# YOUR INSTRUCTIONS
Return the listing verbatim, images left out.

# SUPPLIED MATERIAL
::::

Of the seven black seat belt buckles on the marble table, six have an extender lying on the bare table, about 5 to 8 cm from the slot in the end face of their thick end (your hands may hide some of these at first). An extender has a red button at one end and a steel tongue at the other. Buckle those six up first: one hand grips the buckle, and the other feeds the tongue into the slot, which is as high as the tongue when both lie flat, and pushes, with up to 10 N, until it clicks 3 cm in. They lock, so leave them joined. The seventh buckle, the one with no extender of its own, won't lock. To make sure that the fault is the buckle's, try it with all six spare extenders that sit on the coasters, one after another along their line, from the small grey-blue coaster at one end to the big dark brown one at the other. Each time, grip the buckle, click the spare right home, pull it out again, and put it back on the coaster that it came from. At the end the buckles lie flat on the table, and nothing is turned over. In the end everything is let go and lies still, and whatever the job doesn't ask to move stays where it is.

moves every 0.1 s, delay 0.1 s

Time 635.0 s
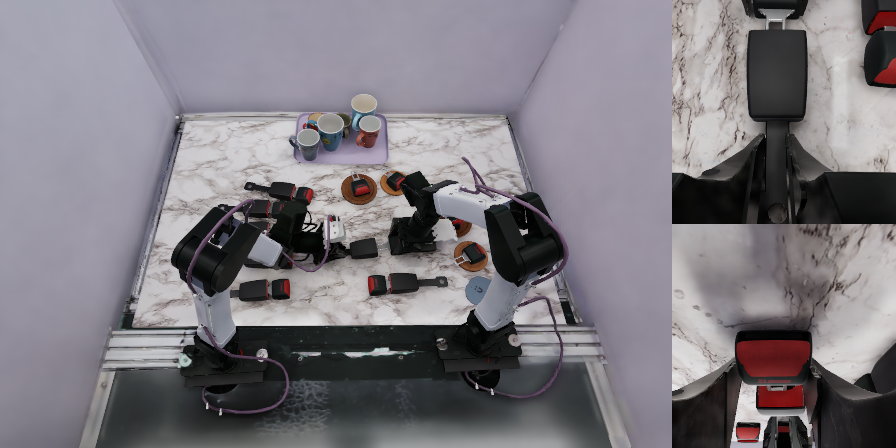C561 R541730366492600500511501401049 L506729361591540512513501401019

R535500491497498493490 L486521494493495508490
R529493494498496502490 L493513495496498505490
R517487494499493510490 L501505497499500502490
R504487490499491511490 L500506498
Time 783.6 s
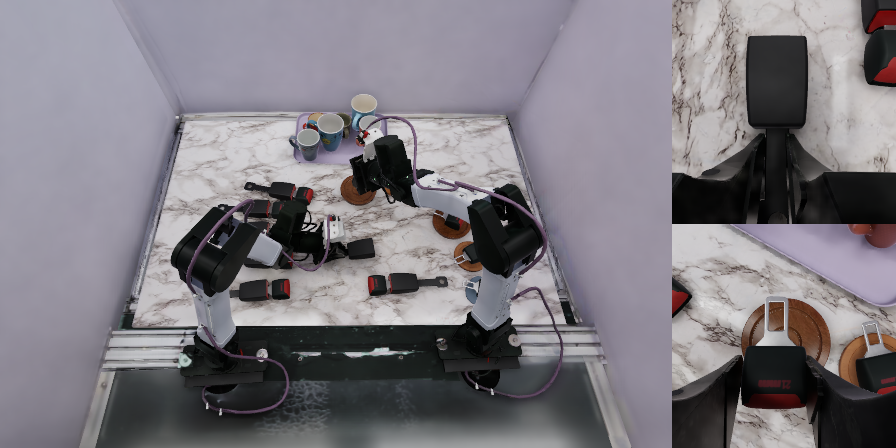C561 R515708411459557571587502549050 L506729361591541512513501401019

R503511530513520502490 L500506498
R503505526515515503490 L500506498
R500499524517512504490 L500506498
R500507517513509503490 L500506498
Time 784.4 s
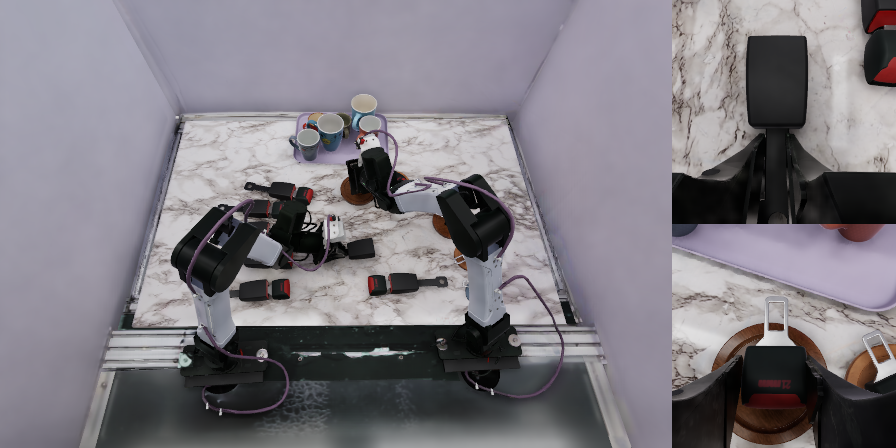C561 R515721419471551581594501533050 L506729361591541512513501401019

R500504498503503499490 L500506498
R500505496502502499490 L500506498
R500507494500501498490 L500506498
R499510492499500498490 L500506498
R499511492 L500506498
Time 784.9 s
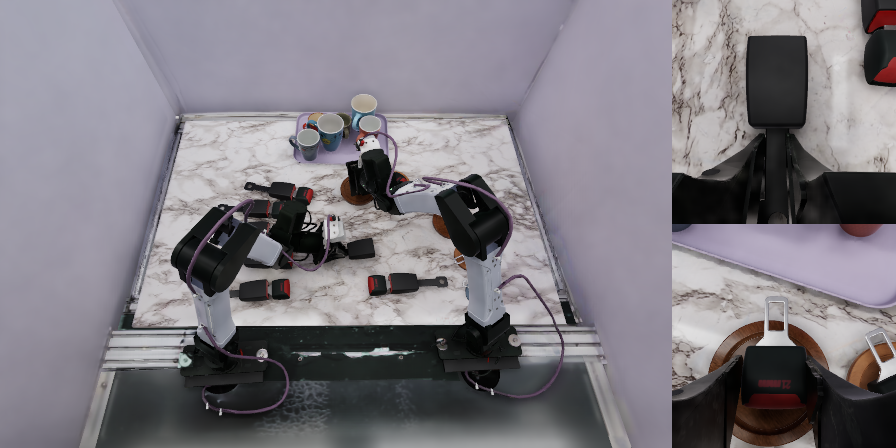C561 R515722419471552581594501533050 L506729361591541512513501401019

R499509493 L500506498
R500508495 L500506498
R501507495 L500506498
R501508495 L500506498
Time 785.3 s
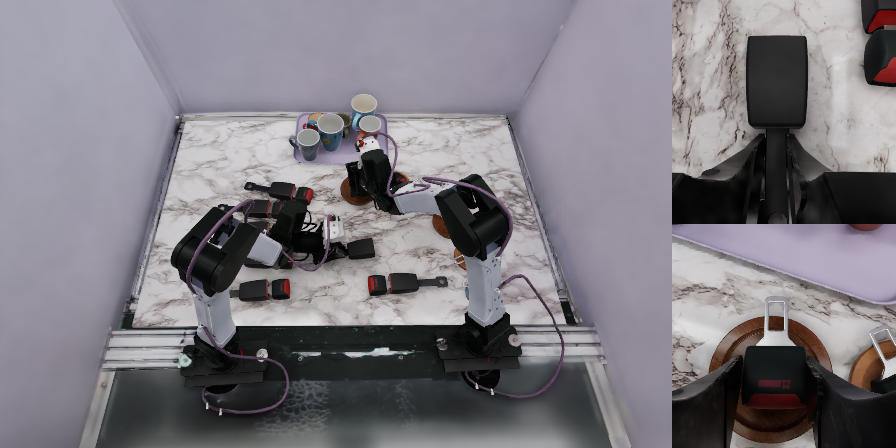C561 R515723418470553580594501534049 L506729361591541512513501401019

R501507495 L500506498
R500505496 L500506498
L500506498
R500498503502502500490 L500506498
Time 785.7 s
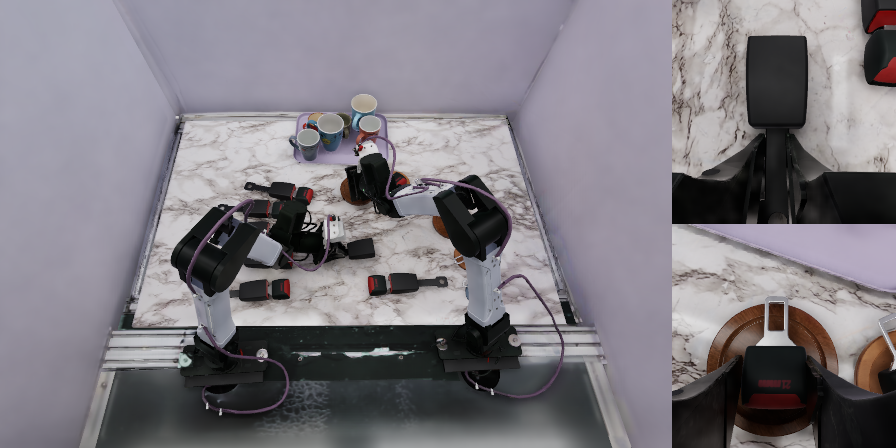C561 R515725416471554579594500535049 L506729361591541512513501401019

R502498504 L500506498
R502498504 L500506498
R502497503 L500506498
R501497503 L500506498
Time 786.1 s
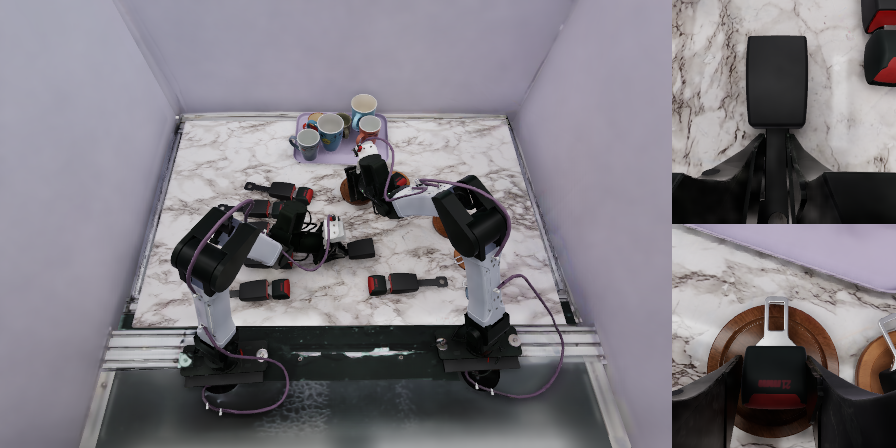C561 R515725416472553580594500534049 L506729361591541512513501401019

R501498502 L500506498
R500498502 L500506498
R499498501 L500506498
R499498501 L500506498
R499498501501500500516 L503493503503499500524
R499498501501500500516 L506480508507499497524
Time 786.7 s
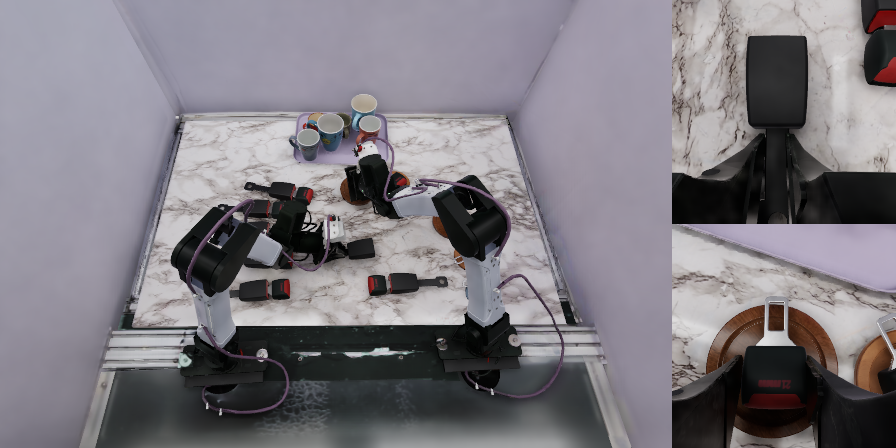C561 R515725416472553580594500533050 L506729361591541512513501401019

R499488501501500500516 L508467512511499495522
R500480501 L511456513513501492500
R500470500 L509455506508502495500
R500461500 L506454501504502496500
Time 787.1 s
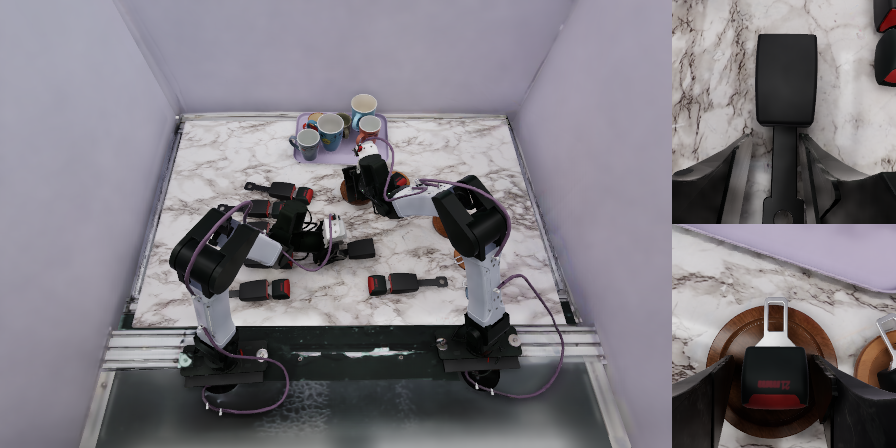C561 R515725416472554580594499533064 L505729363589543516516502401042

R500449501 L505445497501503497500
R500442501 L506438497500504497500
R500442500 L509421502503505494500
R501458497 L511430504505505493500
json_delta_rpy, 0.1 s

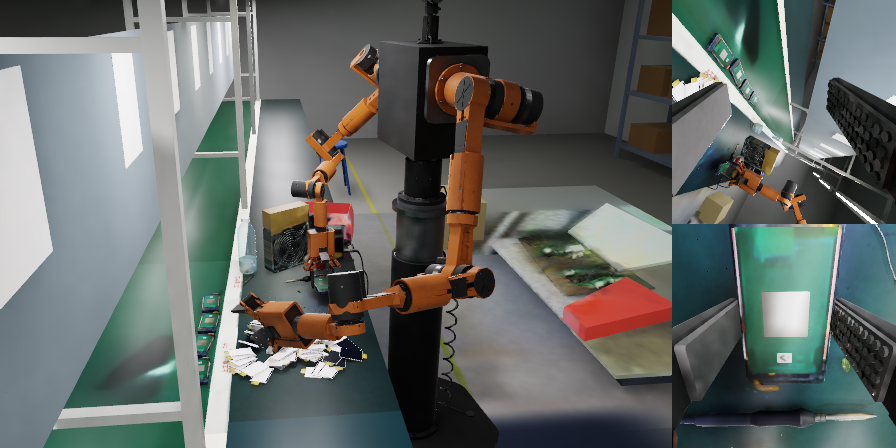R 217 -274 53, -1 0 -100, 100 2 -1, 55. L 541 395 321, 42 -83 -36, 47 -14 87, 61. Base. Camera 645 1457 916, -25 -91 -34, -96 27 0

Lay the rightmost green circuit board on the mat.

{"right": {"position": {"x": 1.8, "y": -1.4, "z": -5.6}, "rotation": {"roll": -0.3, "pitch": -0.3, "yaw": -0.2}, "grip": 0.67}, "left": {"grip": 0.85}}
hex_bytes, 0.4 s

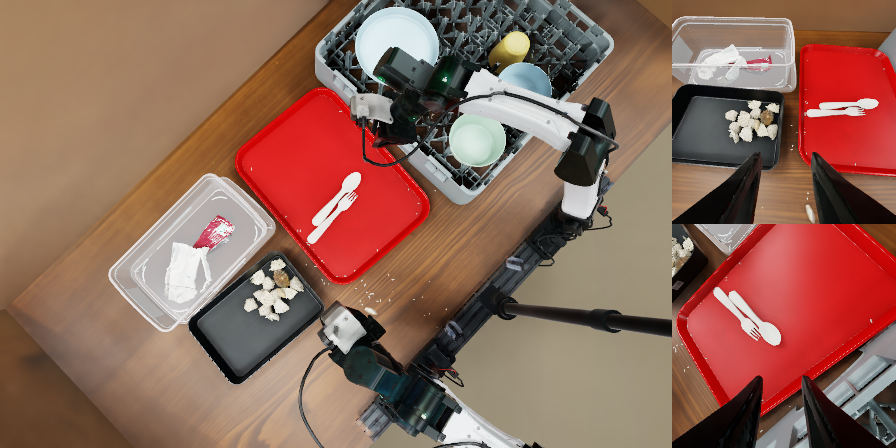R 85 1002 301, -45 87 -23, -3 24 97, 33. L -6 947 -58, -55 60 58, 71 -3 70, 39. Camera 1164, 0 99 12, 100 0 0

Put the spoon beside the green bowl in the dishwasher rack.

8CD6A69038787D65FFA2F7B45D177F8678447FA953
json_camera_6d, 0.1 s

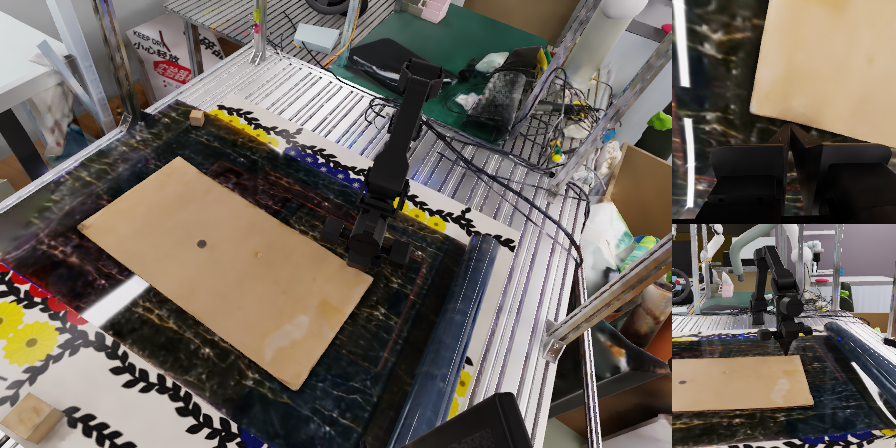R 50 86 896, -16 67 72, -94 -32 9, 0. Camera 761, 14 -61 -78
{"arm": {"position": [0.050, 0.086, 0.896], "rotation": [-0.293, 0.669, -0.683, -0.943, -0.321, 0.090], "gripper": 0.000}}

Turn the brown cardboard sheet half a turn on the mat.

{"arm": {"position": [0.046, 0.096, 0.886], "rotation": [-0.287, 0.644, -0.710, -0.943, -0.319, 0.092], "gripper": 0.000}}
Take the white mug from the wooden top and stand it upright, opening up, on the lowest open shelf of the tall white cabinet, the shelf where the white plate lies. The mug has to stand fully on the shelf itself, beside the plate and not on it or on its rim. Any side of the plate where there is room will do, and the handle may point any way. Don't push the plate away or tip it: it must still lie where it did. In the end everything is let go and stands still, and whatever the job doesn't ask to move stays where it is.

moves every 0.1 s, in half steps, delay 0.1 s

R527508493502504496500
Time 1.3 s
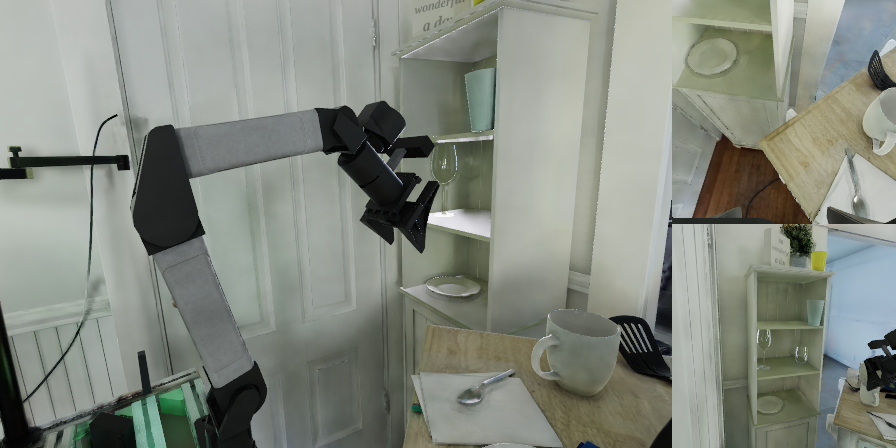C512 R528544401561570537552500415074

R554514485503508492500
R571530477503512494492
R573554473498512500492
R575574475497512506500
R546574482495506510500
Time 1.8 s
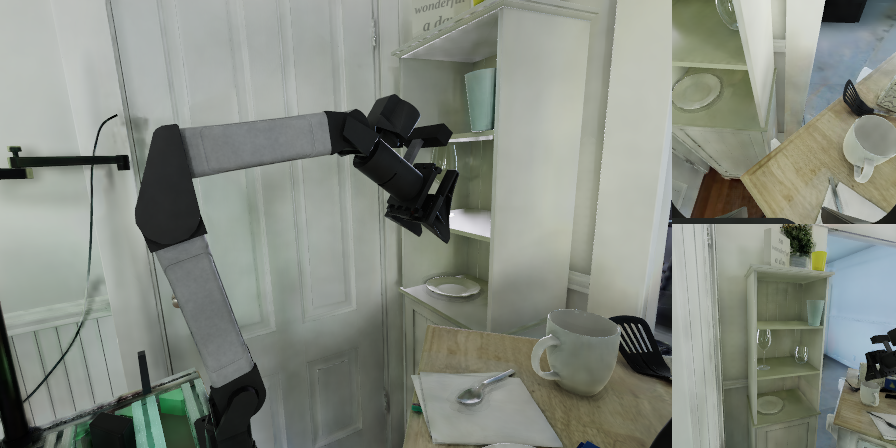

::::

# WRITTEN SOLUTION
Of the seven black seat belt buckles on the marble table, six have an extender lying on the bare table, about 5 to 8 cm from the slot in the end face of their thick end (your hands may hide some of these at first). An extender has a red button at one end and a steel tongue at the other. Buckle those six up first: one hand grips the buckle, and the other feeds the tongue into the slot, which is as high as the tongue when both lie flat, and pushes, with up to 10 N, until it clicks 3 cm in. They lock, so leave them joined. The seventh buckle, the one with no extender of its own, won't lock. To make sure that the fault is the buckle's, try it with all six spare extenders that sit on the coasters, one after another along their line, from the small grey-blue coaster at one end to the big dark brown one at the other. Each time, grip the buckle, click the spare right home, pull it out again, and put it back on the coaster that it came from. At the end the buckles lie flat on the table, and nothing is turned over. In the end everything is let go and lies still, and whatever the job doesn't ask to move stays where it is.

moves every 0.1 s, delay 0.1 s

Time 635.0 s
C561 R541730366492600500511501401049 L506729361591540512513501401019

R535500491497498493490 L486521494493495508490
R529493494498496502490 L493513495496498505490
R517487494499493510490 L501505497499500502490
R504487490499491511490 L500506498
Time 783.6 s
C561 R515708411459557571587502549050 L506729361591541512513501401019

R503511530513520502490 L500506498
R503505526515515503490 L500506498
R500499524517512504490 L500506498
R500507517513509503490 L500506498
Time 784.4 s
C561 R515721419471551581594501533050 L506729361591541512513501401019

R500504498503503499490 L500506498
R500505496502502499490 L500506498
R500507494500501498490 L500506498
R499510492499500498490 L500506498
R499511492 L500506498
Time 784.9 s
C561 R515722419471552581594501533050 L506729361591541512513501401019

R499509493 L500506498
R500508495 L500506498
R501507495 L500506498
R501508495 L500506498
Time 785.3 s
C561 R515723418470553580594501534049 L506729361591541512513501401019

R501507495 L500506498
R500505496 L500506498
L500506498
R500498503502502500490 L500506498
Time 785.7 s
C561 R515725416471554579594500535049 L506729361591541512513501401019

R502498504 L500506498
R502498504 L500506498
R502497503 L500506498
R501497503 L500506498
Time 786.1 s
C561 R515725416472553580594500534049 L506729361591541512513501401019

R501498502 L500506498
R500498502 L500506498
R499498501 L500506498
R499498501 L500506498
R499498501501500500516 L503493503503499500524
R499498501501500500516 L506480508507499497524
Time 786.7 s
C561 R515725416472553580594500533050 L506729361591541512513501401019

R499488501501500500516 L508467512511499495522
R500480501 L511456513513501492500
R500470500 L509455506508502495500
R500461500 L506454501504502496500
Time 787.1 s
C561 R515725416472554580594499533064 L505729363589543516516502401042

R500449501 L505445497501503497500
R500442501 L506438497500504497500
R500442500 L509421502503505494500
R501458497 L511430504505505493500
json_delta_rpy, 0.1 s

R 217 -274 53, -1 0 -100, 100 2 -1, 55. L 541 395 321, 42 -83 -36, 47 -14 87, 61. Base. Camera 645 1457 916, -25 -91 -34, -96 27 0

Lay the rightmost green circuit board on the mat.

{"right": {"position": {"x": 1.8, "y": -1.4, "z": -5.6}, "rotation": {"roll": -0.3, "pitch": -0.3, "yaw": -0.2}, "grip": 0.67}, "left": {"grip": 0.85}}
hex_bytes, 0.4 s

R 85 1002 301, -45 87 -23, -3 24 97, 33. L -6 947 -58, -55 60 58, 71 -3 70, 39. Camera 1164, 0 99 12, 100 0 0

Put the spoon beside the green bowl in the dishwasher rack.

8CD6A69038787D65FFA2F7B45D177F8678447FA953
json_camera_6d, 0.1 s

R 50 86 896, -16 67 72, -94 -32 9, 0. Camera 761, 14 -61 -78
{"arm": {"position": [0.050, 0.086, 0.896], "rotation": [-0.293, 0.669, -0.683, -0.943, -0.321, 0.090], "gripper": 0.000}}

Turn the brown cardboard sheet half a turn on the mat.

{"arm": {"position": [0.046, 0.096, 0.886], "rotation": [-0.287, 0.644, -0.710, -0.943, -0.319, 0.092], "gripper": 0.000}}
Take the white mug from the wooden top and stand it upright, opening up, on the lowest open shelf of the tall white cabinet, the shelf where the white plate lies. The mug has to stand fully on the shelf itself, beside the plate and not on it or on its rim. Any side of the plate where there is room will do, and the handle may point any way. Don't push the plate away or tip it: it must still lie where it did. In the end everything is let go and stands still, and whatever the job doesn't ask to move stays where it is.

moves every 0.1 s, in half steps, delay 0.1 s

R527508493502504496500
Time 1.3 s
C512 R528544401561570537552500415074

R554514485503508492500
R571530477503512494492
R573554473498512500492
R575574475497512506500
R546574482495506510500
Time 1.8 s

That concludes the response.